I’m writing this as we go, so each day of class please check the website and print the lecture(s) for that day, only. I’ll announce on Slack which need to be printed for each class.

Video lectures

I will post videos of the live lectures on my YouTube channel. I recommend subscribing and familiarizing yourself with the playlist for this course.


The following schedule is tentative and will be updated as the course proceeds.

day lecture videos week reading due
Course introduction
01.01 Truth
1 Kr Preface, Ch 9.1-5
01.02 Foundations of mathematics
02.00 Mathematical reasoning, logic, and set theory
02.01 Set theory
02.02 Logical connectives and quantifiers
2 Kr Ch 24 Ass. 1
03.01 Probability and measurement
03.02 Basic probability theory
03.03.1 Independence and conditional probability
03.03.2 Independence and conditional probability example
03.04 Bayes' theorem
03.05 Random variables
03.06 Probability density and mass functions
03.07 Expectation
03.08 Central moments
04.00 Statistics
3 Kr 25 Ass. 2
04.01 Populations, samples, and machine learning
04.02 Estimation of sample mean and variance
04.03 Confidence
04.04 Student confidence
04.05 Multivariate probability and correlation
05.00 Vector calculus
05.01 Divergence, surface integrals, and flux
05.02 Curl, line integrals, and circulation
4 Kr Ch 9.6-9, 10 Ass. 3
05.03 Gradient
05.04 Stokes and divergence theorems
06.01.1 Fourier series
06.01.2 Fourier series example
5 Kr Ch 11 Ass. 4
06.02 Fourier transform from the fourier series
06.03 Generalized fourier series and orthogonality
07.00 Partial differential equations intro
07.01 Classifying PDEs
6 Kr Ch 12 Ass. 5
07.02.1 Sturm-liouville problems
07.02.2 Sturm-liouville problems example
7 Kr Ch 13, 17 Ass. 6
Complex analysis
Optimization 8 Kr Ch 22, 23 Ass. 7


Assignment 1: Review of vectors

Assignment 2: Probability and statistics

Assignment 3: Differential and integral vector calculus

Assignment 4: Fourier analysis

Assignment 5: Analytic PDE solution

Assignment 6: Complex analysis

Assignment 7: Optimization

Homework, quiz, & exam policies

Homework & homework quiz policies

Weekly homework will be “due” on Fridays, but it will not be turned in for credit. However — and this is very important — each week a quiz will be given on Friday that will cover that week’s homework.
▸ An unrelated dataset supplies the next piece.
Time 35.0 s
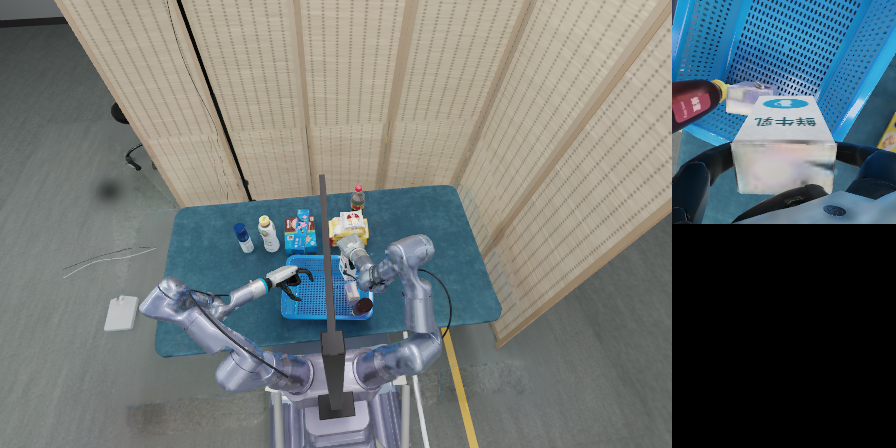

Quizzes will be available on moodle each Friday (as early as I can get them up), and must be completed by that evening (before midnight). Late quizzes will receive no credit.

Working in groups on homework is strongly encouraged, but quizzes must be completed individually.

Exam policies

Exams typically will be take-home. If you require any specific accommodations, please contact me.

Calculators will be allowed. Only ones own notes and the notes provided by the instructor will be allowed. No communication-devices will be allowed.

No exam may be taken early. Makeup exams require a doctor’s note excusing the absence during the exam.

The final exam will be cumulative.

Grading policies

Total grades in the course may be curved, but individual homework quizzes and exams will not be. They will be available on moodle throughout the semester.

Participation and Homework Quizzes
Final Exam


Participation grades depend on filling in your notes and engagement in class discussions.

Academic integrity policy

Cheating or plagiarism of any kind is not tolerated and will result in a failing grade (“F”) in the course. I take this very seriously. Engineering is an academic and professional discipline that requires integrity. I expect students to consider their integrity of conduct to be their highest consideration with regard to the course material.

Access and accommodations

Your experience in this class is important to me. If you have already established accommodations with Disability Support Services for Students (DSS), please communicate your approved accommodations to me at your earliest convenience so we can discuss your needs in this course.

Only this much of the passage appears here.